Let $ABC$ be a triangle and let $\omega$ be its incircle. Denote by $D_1$ and $E_1$ the points where $\omega$ is tangent to sides $BC$ and $AC$ , respectively. Denote by $D_2$ and $E_2$ the points on sides $BC$ and $AC$ , respectively, such that $CD_2 = BD_1$ and $CE_2 = AE_1$ , and denote by $P$ the point of intersection of segments $AD_2$ and $BE_2$ . Circle $\omega$ intersects segment $AD_2$ at two points, the closer of which to the vertex $A$ is denoted by $Q$ . Prove that $AQ = D_2P$ .

Solution

Solution 1

It is well known that the excircle opposite $A$ is tangent to $\overline{BC}$ at the point $D_2$ . (Proof: let the points of tangency of the excircle with the lines $BC, AB, AC$ be $D_3, F,G$ respectively. Then $AB+BD_3=AB + BF=AF = AG = AC + AG=AC + CD_3$ . It follows that $2CD_3 = AB + BC - AC$ , and $CD_3 = s-b = BD_1 = CD_2$ , so $D_3 \equiv D_2$ .)

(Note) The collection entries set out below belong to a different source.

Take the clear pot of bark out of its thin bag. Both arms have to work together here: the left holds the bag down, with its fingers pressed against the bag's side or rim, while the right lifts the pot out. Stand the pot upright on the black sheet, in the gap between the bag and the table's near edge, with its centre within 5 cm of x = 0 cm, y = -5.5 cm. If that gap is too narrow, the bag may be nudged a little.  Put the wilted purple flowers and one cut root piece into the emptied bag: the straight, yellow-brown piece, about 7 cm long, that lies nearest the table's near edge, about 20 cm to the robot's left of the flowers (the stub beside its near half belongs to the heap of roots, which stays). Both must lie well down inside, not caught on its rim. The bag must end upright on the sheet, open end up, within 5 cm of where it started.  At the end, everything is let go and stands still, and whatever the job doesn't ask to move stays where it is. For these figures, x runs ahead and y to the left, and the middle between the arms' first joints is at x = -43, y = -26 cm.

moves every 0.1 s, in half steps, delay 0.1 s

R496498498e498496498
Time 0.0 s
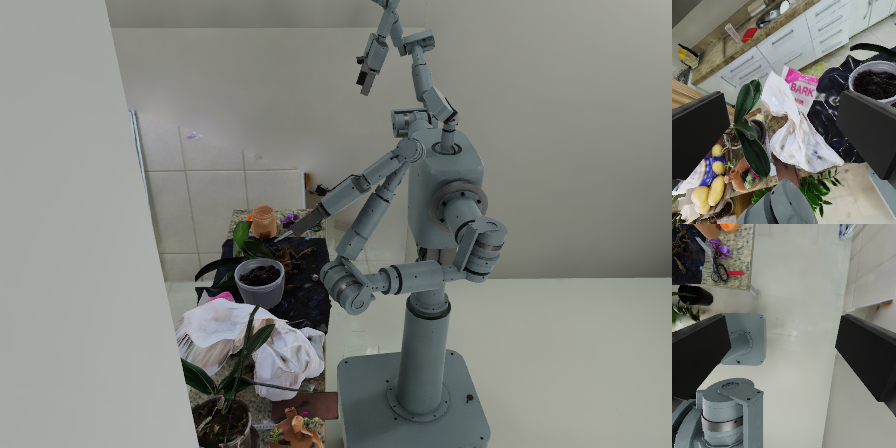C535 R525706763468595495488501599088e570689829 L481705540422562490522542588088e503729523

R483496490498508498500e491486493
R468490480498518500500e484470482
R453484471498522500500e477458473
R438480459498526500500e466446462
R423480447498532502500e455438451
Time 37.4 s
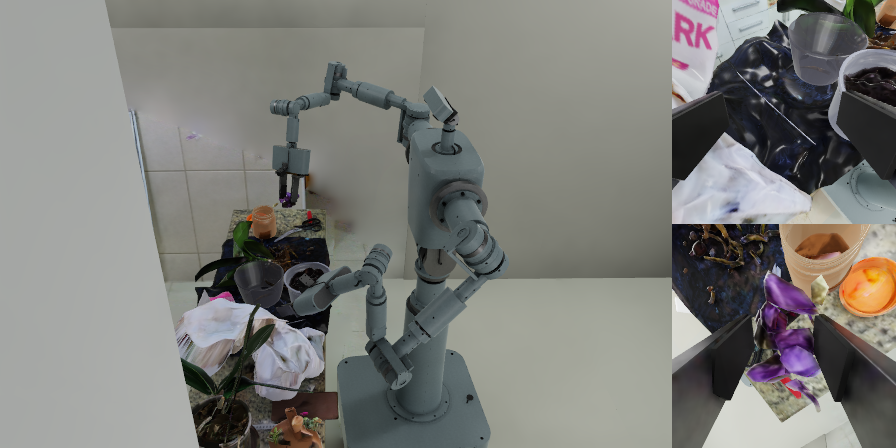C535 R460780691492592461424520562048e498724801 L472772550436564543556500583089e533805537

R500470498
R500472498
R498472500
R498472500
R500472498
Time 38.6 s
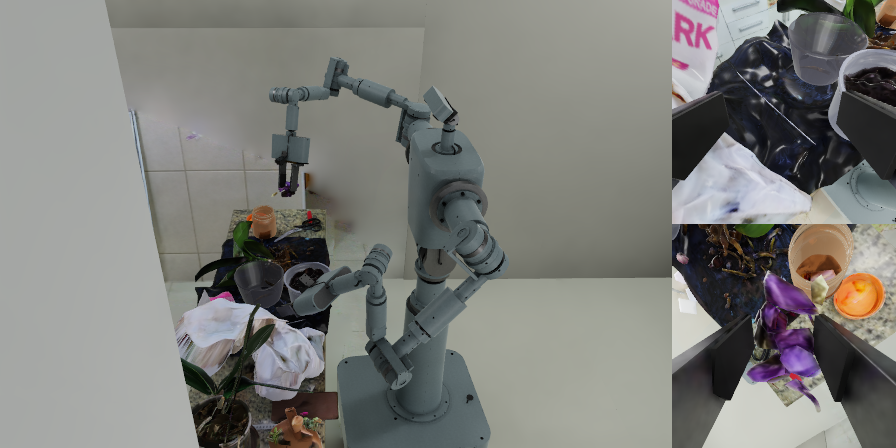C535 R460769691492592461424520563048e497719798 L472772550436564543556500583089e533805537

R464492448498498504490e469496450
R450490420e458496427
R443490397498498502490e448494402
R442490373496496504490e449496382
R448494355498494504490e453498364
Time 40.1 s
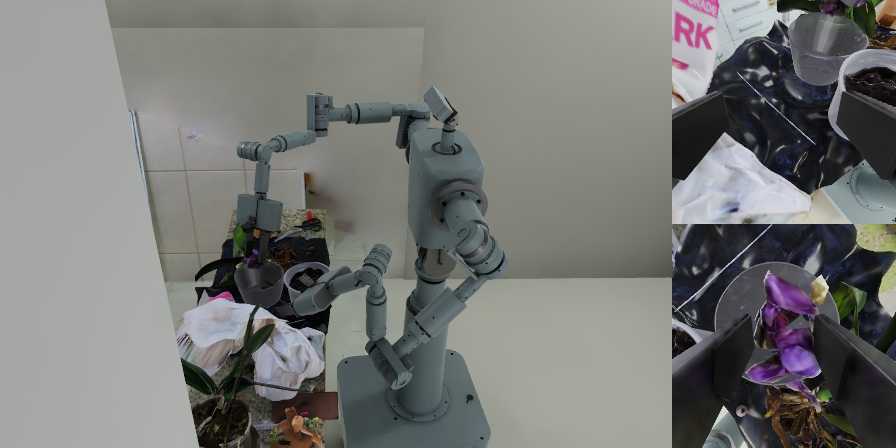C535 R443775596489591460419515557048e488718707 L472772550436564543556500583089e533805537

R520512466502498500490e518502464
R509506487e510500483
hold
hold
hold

Now consider the homothety that carries the incircle of $\triangle ABC$ to its excircle. The homothety also carries $Q$ to $D_2$ (since $A,Q,D_2$ are collinear), and carries the tangency points $E_1$ to $G$ . It follows that $\frac{AQ}{QD_2} = \frac{AE_1}{E_1G} = \frac{s-a}{E_1C + CD_2} = \frac{s-a}{CD_1 + BD_1} = \frac{s-a}{a}$ .

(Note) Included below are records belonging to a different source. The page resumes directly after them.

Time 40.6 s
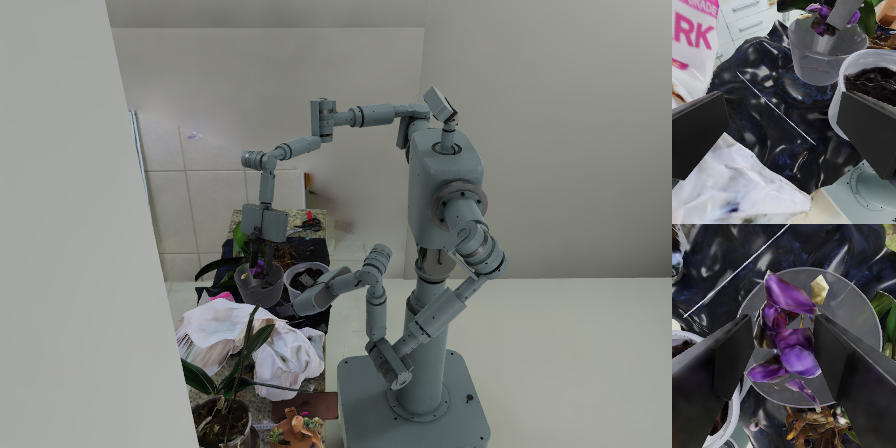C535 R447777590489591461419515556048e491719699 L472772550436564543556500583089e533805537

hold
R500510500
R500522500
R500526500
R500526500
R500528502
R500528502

$[asy] pathpen = linewidth(0.7); size(300); pen d = linetype("4 4") + linewidth(0.6); pair B=(0,0), C=(10,0), A=7*expi(1),O=D(incenter(A,B,C)),D1 = D(MP("D_1",foot(O,B,C))),E1 = D(MP("E_1",foot(O,A,C),NE)),E2 = D(MP("E_2",C+A-E1,NE)); /* arbitrary points */ /* ugly construction for OA */ pair Ca = 2C-A, Cb = bisectorpoint(Ca,C,B), OA = IP(A--A+10*(O-A),C--C+50*(Cb-C)), D2 = D(MP("D_2",foot(OA,B,C))), Fa=2B-A, Ga=2C-A, F=MP("F",D(foot(OA,B,Fa)),NW), G=MP("G",D(foot(OA,C,Ga)),NE); D(OA); D(MP("A",A,N)--MP("B",B,NW)--MP("C",C,NE)--cycle); D(incircle(A,B,C)); D(CP(OA,D2),d); D(B--Fa,linewidth(0.6)); D(C--Ga,linewidth(0.6)); D(MP("P",IP(D(A--D2),D(B--E2)),NNE)); D(MP("Q",IP(incircle(A,B,C),A--D2),SW)); clip((-20,-10)--(-20,20)--(20,20)--(20,-10)--cycle); [/asy]$ By Menelaus' Theorem on $\triangle ACD_2$ with segment $\overline{BE_2}$ , it follows that $\frac{CE_2}{E_2A} \cdot \frac{AP}{PD_2} \cdot \frac{BD_2}{BC} = 1 \Longrightarrow \frac{AP}{PD_2} = \frac{(c - (s-a)) \cdot a}{(a-(s-c)) \cdot AE_1} = \frac{a}{s-a}$ . It easily follows that $AQ = D_2P$ . $\blacksquare$

Solution 2

The key observation is the following lemma.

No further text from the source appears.